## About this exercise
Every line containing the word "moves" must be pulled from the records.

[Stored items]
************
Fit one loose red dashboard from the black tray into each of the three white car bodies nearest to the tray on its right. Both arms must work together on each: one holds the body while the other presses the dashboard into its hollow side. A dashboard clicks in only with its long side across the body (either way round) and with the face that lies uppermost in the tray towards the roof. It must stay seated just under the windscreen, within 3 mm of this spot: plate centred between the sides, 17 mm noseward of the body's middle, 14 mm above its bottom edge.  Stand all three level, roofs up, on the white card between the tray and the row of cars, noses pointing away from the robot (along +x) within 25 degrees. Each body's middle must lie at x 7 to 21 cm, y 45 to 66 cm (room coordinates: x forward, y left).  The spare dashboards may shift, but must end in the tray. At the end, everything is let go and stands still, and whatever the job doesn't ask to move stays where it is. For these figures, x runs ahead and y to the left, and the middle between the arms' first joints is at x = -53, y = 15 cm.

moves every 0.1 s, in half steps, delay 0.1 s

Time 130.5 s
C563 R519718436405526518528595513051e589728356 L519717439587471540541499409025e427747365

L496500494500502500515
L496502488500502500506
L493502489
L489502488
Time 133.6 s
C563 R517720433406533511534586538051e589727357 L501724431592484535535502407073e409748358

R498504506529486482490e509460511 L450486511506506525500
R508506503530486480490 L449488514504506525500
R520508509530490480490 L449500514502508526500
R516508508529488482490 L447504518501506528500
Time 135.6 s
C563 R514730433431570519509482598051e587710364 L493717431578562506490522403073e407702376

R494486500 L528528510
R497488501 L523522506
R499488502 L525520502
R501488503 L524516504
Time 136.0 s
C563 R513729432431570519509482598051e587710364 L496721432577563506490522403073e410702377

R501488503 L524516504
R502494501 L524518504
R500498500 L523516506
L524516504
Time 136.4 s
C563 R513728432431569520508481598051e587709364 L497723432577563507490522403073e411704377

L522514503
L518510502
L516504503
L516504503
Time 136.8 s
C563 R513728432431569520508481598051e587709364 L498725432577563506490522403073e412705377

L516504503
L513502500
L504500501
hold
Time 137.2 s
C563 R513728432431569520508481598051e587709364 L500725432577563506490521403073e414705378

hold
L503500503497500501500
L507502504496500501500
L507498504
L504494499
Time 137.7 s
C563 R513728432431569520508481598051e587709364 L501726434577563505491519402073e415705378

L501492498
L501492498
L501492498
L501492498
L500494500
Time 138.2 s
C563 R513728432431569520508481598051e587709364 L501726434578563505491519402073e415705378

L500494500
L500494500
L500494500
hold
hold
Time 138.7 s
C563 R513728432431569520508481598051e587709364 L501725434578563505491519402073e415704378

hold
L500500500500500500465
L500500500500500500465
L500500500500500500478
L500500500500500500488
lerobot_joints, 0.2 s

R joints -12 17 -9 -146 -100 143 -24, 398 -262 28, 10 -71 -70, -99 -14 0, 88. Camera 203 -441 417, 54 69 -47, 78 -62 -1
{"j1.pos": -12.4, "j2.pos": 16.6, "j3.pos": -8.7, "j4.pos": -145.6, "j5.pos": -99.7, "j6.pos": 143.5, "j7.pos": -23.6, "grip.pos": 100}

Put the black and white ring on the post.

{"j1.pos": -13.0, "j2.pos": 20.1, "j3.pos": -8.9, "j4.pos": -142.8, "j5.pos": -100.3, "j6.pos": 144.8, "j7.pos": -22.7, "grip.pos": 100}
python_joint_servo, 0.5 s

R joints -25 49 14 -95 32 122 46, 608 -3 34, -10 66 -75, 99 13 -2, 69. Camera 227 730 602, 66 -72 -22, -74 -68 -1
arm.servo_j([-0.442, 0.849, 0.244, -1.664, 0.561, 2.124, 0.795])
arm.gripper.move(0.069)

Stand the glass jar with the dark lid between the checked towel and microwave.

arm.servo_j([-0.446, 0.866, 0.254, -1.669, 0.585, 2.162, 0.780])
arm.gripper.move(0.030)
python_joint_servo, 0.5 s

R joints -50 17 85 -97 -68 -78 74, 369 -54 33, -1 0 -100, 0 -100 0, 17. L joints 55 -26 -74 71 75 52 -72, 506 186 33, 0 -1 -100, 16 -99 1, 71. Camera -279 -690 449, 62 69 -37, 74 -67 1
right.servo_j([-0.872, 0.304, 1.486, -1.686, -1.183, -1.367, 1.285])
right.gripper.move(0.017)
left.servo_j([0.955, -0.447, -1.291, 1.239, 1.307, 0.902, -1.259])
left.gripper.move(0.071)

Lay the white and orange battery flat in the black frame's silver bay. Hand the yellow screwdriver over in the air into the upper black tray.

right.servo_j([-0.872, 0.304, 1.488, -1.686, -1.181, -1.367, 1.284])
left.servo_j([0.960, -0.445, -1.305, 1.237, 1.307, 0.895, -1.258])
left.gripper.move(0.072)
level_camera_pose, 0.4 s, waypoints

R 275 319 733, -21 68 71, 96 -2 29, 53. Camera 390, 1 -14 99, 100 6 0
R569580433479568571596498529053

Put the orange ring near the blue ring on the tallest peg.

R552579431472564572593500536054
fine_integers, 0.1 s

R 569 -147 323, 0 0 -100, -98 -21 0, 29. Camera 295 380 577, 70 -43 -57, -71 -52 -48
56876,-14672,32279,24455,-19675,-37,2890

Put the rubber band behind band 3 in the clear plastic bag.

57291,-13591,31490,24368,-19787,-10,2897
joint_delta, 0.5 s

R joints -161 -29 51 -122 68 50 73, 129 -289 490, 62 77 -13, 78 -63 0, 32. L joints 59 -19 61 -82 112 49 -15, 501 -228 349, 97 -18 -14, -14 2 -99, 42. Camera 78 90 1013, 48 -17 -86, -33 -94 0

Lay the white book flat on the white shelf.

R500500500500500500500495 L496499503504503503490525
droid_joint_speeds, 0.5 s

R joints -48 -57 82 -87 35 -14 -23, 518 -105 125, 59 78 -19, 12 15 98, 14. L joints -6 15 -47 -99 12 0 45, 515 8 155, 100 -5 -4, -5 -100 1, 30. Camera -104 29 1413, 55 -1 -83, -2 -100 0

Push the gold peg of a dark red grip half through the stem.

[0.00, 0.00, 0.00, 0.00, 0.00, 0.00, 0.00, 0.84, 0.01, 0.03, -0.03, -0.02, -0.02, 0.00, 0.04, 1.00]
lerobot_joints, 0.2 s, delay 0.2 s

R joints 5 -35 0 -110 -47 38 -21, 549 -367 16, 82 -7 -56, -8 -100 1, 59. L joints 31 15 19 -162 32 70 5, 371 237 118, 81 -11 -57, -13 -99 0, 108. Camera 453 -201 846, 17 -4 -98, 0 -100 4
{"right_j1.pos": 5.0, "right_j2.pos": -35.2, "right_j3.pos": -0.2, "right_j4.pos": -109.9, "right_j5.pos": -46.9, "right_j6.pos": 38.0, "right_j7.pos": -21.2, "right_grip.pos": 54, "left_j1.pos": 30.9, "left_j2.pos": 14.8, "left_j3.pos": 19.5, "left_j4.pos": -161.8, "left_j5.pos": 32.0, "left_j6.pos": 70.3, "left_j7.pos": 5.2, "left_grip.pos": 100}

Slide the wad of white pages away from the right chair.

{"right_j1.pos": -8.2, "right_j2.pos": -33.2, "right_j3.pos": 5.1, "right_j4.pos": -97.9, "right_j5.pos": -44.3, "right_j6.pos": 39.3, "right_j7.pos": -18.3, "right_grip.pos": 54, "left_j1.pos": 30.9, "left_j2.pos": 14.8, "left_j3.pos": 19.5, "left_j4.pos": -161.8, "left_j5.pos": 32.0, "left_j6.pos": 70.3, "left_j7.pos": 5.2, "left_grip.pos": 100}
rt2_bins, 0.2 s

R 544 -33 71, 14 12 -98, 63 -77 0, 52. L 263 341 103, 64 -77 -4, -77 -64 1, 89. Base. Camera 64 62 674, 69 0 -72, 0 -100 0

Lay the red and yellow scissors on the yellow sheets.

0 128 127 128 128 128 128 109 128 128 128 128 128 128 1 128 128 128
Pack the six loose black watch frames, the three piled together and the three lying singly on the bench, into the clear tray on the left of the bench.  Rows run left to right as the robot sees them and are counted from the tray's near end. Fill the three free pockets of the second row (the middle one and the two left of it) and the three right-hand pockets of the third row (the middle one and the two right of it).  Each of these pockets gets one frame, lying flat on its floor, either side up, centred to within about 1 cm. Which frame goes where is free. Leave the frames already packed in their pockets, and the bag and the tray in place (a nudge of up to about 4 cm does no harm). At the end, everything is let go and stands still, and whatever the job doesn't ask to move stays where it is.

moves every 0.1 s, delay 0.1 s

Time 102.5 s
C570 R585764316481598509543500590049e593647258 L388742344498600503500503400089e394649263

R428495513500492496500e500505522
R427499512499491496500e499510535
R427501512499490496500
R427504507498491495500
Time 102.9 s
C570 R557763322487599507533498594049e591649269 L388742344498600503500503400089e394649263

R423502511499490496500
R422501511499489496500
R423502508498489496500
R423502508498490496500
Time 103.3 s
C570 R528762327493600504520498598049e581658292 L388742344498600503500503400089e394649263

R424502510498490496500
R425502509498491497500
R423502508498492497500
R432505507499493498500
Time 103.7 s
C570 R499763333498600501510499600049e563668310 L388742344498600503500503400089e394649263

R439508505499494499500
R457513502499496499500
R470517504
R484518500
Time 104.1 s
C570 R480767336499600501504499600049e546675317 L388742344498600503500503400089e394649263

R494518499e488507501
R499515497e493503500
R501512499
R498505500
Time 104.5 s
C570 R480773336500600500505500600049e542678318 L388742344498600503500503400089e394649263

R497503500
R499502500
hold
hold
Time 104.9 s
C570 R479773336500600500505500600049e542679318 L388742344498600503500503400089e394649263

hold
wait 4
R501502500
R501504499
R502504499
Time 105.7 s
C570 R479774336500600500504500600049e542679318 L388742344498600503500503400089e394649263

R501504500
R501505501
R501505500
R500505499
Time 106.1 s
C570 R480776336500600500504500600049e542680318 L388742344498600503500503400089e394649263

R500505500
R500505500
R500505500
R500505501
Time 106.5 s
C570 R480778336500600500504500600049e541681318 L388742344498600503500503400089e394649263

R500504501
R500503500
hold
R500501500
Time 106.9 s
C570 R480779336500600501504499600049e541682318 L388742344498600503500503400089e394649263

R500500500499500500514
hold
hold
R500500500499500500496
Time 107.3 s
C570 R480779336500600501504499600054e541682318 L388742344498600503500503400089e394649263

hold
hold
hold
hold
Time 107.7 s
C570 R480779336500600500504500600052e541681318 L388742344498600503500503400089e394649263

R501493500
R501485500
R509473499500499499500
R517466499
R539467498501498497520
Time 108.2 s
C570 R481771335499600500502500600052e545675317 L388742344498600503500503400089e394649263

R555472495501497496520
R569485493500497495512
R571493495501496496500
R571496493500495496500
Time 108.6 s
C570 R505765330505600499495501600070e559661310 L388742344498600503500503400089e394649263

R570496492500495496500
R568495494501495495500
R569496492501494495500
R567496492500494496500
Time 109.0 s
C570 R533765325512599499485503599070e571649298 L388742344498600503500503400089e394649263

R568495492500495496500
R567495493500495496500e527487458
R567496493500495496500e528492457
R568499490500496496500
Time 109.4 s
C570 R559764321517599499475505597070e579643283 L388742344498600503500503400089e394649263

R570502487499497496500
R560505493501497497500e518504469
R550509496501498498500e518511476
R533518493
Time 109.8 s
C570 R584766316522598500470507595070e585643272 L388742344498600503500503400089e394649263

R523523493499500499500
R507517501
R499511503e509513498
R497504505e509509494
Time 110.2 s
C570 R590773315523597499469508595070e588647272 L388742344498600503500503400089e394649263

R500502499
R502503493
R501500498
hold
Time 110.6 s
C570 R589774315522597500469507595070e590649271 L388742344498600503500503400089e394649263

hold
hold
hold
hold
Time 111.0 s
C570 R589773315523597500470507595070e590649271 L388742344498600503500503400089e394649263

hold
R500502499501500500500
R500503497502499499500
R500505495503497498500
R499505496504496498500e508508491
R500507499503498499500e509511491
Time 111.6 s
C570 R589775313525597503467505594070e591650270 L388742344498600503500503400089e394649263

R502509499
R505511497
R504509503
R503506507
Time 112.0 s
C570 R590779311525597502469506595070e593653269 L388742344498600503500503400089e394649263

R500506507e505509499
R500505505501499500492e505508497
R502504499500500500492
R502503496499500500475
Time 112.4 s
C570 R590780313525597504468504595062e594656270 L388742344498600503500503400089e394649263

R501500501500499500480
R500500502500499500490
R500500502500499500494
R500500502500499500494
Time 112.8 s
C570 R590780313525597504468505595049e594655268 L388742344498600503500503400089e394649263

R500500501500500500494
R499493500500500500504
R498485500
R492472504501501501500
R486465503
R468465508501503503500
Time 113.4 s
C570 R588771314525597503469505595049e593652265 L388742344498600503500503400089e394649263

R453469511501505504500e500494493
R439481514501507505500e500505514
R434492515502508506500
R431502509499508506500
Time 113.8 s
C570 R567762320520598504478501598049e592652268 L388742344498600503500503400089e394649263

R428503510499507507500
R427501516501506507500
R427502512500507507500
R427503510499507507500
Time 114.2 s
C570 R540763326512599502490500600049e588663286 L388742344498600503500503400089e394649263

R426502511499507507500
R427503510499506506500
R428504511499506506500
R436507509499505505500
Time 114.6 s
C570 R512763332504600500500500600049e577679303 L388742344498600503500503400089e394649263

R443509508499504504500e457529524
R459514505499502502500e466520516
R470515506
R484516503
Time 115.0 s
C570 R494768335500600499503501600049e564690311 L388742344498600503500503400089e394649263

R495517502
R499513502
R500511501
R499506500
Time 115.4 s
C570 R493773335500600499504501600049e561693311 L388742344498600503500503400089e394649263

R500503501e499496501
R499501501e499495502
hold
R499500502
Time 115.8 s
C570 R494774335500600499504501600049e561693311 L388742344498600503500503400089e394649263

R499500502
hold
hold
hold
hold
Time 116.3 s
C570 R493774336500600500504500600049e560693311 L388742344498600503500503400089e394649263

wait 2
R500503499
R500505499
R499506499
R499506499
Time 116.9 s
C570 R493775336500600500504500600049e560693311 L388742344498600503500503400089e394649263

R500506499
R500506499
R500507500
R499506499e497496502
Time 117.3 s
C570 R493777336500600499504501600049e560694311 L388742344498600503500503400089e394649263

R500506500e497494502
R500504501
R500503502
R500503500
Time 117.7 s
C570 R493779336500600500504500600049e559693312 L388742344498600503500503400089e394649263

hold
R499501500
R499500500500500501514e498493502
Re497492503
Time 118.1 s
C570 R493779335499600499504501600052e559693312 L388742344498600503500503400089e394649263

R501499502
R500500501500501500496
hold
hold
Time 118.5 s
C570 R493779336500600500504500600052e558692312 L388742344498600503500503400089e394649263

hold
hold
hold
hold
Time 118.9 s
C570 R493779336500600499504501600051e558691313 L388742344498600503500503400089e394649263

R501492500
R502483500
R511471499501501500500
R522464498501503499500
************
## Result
moves every 0.1 s, in half steps, delay 0.1 s
moves every 0.1 s, delay 0.1 s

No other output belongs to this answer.